Use of speech presence uncertainty with MMSE spectral energy estimation for robust automatic speech recognition
Graphical abstract
Research highlights
► The spectral energy estimator is investigated for the purpose robust automatic speech recognition. ► A speech presence uncertainty modification is proposed for the spectral energy estimator. ► When combined with speech presence uncertainty, the spectral energy estimator is shown to out-perform the log-spectral amplitude estimator for recognition robustness.
Introduction
The development of robust automatic speech recognition (ASR) is an important goal. While performance for state of the art ASR is impressive during ideal conditions, its recognition accuracy tends to degrade rapidly in the presence of additive background noise. Since it is often impossible to eliminate all noise from the operating environment, the problem of ASR robustness has been receiving considerable attention. Several approaches have been proposed in the literature, most of which fall under two categories: front-end speech/feature enhancement and back-end model adaptation. Back-end adaptation seeks to modify the acoustic models of the recognizer to better match the noisy operating environment. Font-end enhancement on the other hand, seeks to remove the effects of noise prior to recognition, either from the speech signal or from the parameterized features directly.

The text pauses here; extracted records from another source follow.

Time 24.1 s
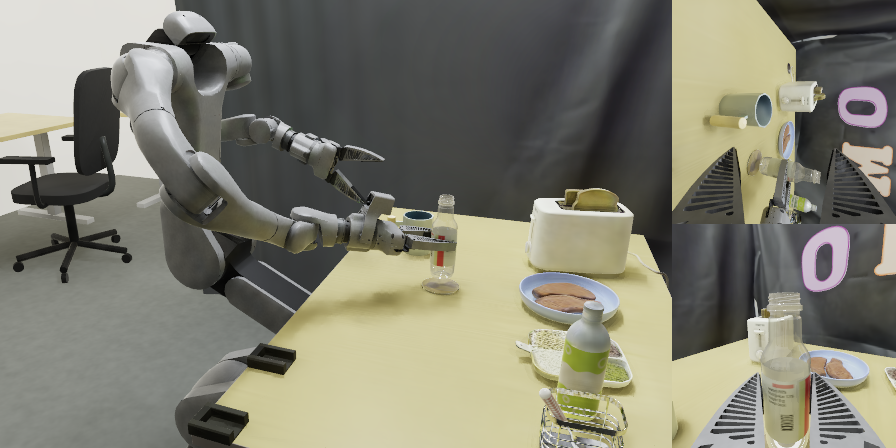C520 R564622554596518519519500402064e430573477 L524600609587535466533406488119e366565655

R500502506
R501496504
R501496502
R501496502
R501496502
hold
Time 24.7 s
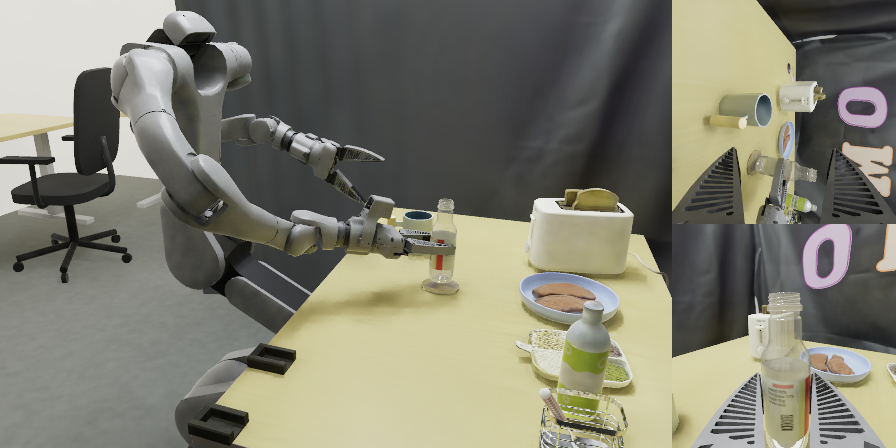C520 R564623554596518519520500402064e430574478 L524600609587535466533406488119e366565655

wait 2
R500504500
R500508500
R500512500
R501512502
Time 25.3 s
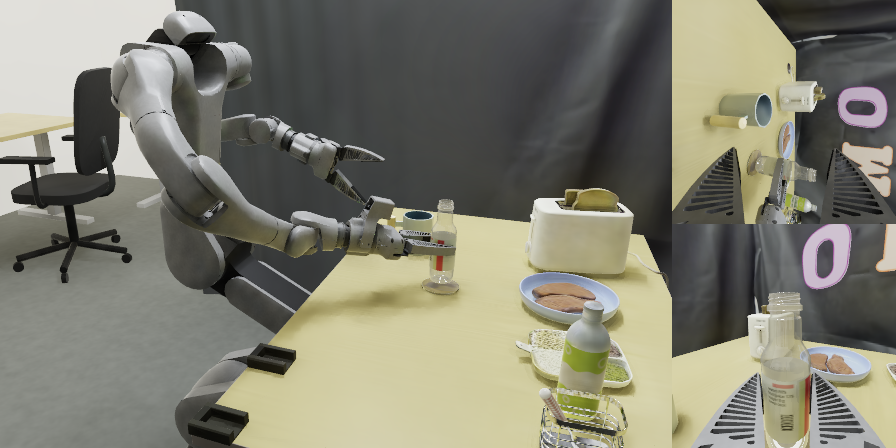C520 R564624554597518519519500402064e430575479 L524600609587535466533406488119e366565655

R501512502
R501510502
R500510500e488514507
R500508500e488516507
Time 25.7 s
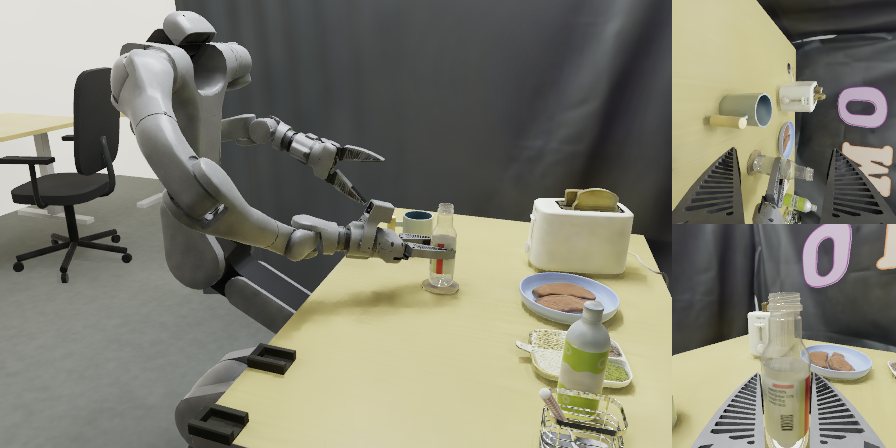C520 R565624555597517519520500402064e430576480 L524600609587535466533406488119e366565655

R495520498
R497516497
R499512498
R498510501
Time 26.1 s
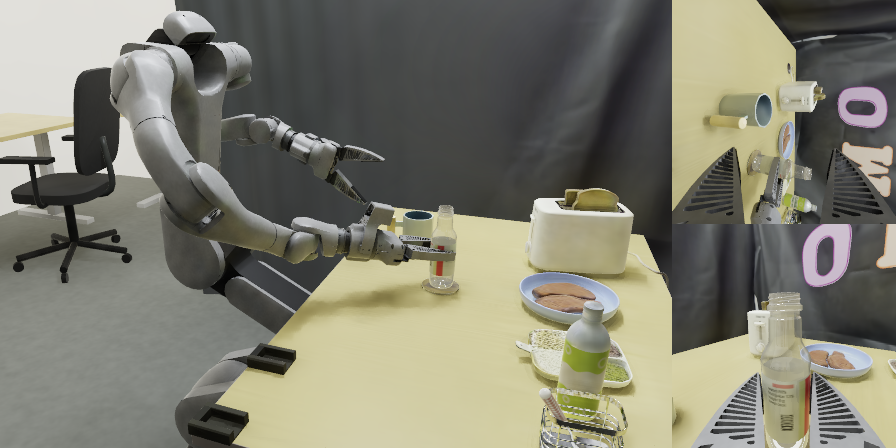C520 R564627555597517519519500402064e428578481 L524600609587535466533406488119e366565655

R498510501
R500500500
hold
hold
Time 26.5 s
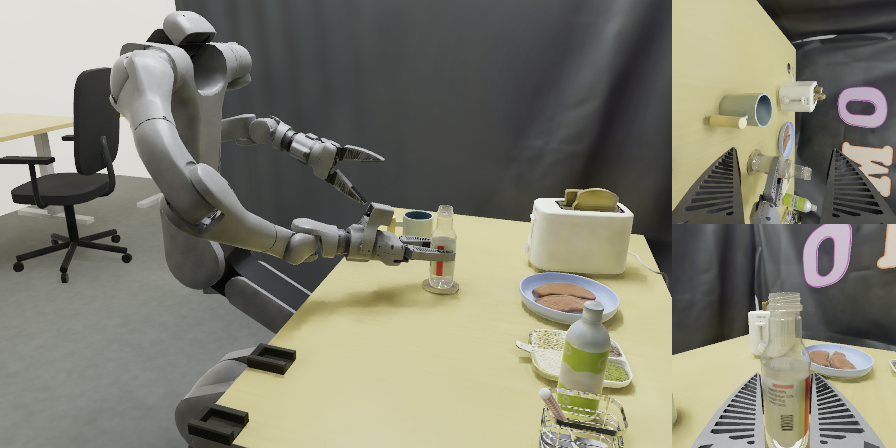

In this paper, we are interested in methods that perform enhancement on the speech signal. Several methods falling into this category have been reported in the literature (Loizou, 2007). This includes spectral subtraction (Berouti et al., 1979), minimum mean square error (MMSE) estimation (Ephraim and Malah, 1985), Wiener filtering (linear MMSE) (Wiener, 1949), Kalman filtering (Paliwal and Basu, 1987) and subspace (Ephraim and Trees, 1995) methods. These algorithms are specifically designed to improve the subjective quality of an acoustic signal for human listeners. For example, the MMSE log-spectral amplitude (LSA) estimator is often favored because of its psychoacoustic considerations. While many of the aforementioned algorithms have been used for robust ASR (Lathoud et al., 2005, Ephraim and Trees, 1991, Gemello et al., 2006, Hermus et al., 2007, Fujimoto and Ariki, 2000), there are clear differences between the objectives of robust ASR and speech enhancement.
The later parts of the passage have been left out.